Sanatçı, politik duruşu nedeniyle geçmişte albümlerini yapmakta ve yayımlamakta zorlandı. “Ben sosyalist bir insanım” diyen Altan, bu bakış açısını da müziğine yansıttığını vurguluyor: “Ben iyiliği, hak, hukuk ve adaleti, insanlığı ve emeği savunanların yanındayım. Onların dostuyum. Sanırım bunda bir mahsur yok.” Apolitik bir jenerasyondan geldiğini söyleyen Altan, “Apolitizm gençliğimde bana empoze edildi. Ve ben çok yıllar sonra bu sistemleri araştırdım. Okudum ve yaşadım. Sonunda emeğimin karşılığını aramayı öğrendim. ‘Devrim Şarkıları’ndan sonra bana en yakın dostlarım bile dediler ki ideolojik bir albüm olmuş. Bunun ne sakıncası var? Siz bir partiye oy vermiyor musunuz? Ve o partiyi desteklemiş olarak ideolojik olmuyor musunuz? Ben niçin tercihimi gösteremiyorum? Benim yaptığım müzik özgürdür ve isteyen müziği dinler isteyen ideolojiyi…”

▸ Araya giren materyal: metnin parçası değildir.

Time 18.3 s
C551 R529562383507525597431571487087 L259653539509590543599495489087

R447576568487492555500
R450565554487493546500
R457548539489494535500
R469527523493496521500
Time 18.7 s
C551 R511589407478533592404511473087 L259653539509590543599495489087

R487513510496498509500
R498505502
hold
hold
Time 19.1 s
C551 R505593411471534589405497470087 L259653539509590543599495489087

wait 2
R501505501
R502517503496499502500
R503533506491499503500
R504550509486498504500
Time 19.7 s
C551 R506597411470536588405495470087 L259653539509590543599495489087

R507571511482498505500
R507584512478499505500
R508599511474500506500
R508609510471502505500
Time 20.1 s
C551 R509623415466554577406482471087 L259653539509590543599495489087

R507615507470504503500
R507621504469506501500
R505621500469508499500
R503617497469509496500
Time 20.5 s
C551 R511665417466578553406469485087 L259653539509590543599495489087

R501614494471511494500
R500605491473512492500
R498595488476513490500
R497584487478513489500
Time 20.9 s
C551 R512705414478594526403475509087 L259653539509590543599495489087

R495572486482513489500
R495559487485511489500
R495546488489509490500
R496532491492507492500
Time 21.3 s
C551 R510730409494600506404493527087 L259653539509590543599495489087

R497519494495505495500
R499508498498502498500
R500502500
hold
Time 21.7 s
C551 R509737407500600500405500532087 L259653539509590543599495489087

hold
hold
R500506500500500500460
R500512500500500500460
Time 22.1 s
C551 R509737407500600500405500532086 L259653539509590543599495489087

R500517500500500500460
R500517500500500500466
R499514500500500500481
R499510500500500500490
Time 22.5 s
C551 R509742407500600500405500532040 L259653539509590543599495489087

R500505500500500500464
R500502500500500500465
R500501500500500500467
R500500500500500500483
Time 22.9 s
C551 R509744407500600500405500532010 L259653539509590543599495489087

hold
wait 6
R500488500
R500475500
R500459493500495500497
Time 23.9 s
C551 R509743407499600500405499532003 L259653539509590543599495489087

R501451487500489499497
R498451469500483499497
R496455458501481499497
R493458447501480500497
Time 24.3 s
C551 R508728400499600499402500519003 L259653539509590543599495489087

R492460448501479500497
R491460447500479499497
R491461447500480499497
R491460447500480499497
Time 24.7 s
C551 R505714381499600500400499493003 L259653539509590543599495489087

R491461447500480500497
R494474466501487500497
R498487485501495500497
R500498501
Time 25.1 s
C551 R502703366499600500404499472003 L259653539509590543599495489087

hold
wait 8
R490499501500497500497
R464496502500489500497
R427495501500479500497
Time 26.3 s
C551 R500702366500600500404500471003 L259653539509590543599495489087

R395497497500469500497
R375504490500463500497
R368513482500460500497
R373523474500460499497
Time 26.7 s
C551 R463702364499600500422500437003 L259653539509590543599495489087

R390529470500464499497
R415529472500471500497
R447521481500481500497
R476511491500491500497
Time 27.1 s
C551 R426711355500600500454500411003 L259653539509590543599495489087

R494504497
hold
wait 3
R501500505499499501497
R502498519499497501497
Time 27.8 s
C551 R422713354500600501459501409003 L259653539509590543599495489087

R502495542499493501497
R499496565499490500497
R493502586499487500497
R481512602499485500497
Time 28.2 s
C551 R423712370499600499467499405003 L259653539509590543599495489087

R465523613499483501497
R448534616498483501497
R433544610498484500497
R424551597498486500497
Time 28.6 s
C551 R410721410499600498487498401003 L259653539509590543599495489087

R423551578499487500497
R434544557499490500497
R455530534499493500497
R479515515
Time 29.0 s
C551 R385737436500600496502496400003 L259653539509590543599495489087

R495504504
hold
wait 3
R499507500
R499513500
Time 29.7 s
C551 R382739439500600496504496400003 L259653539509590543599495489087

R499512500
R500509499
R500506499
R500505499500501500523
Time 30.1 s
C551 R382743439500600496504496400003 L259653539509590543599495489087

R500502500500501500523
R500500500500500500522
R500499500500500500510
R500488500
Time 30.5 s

Gülcan Altan, koronavirüs salgını nedeniyle sıkıntı vakitler geçiren müzisyenlerin durumunu da özetliyor: “Ülkemizde müzisyenlerin durumu daima pamuk ipliğine bağlıdır. Şehitlerimiz olur, konserlerimizi iptal ederiz. İnanılmaz durumlarda birinci evvel konserlerimiz iptal olur. En büyük yanılgılardan biri müziğimizin cümbüş bölümü ismiyle anılmasıdır. Bu da yeniden bu sömürgen sistemin tüm müzik bölümüne yaptığı bir yapıştırmadır. Tanınan müzik yapanların o cafcaflı hayatlarının daima en önde gözükmesi sebebi ile asıl müzik işçilerinin hakları ve yaşantıları perde ardına gizlenmektedir. Müzik dalı birçok insanın ekmek kazandığı bir zincirdir. Müzik yalnızca göbek atmak değildir. Bizler ömrümüzü bu işe adıyoruz. Müzik hobimiz değil. Faturalarımızı ve yaşamsal gereksinimlerimizi bu işi yaparak sağlıyoruz. Pandemi, tüm dünyayı tesiri altına alan olay demek. Ve birçok ülke müzisyenlere ve öteki sanat işçilerine takviye verirken bizler bu ülkede hayalet olduk. Lakin çuvaldızı kendimize iğneyi diğerine batır dedikleri atasözünü kendimize uygulamalı ve tüm müzisyenlerin evvel kendisini sorgulayıp neden örgütlenemediğini ya da sendikalaşamadığını kendilerine sormaları gerektiğine inanıyorum. Müzik kesimi evvel bunu çözmeli.”
Sanatçı, müzik işçilerinin pandemi sürecinden örgütlenerek, haklarını savunarak ve birbirlerine sarılarak sağ salim çıkabileceğini vurguladı.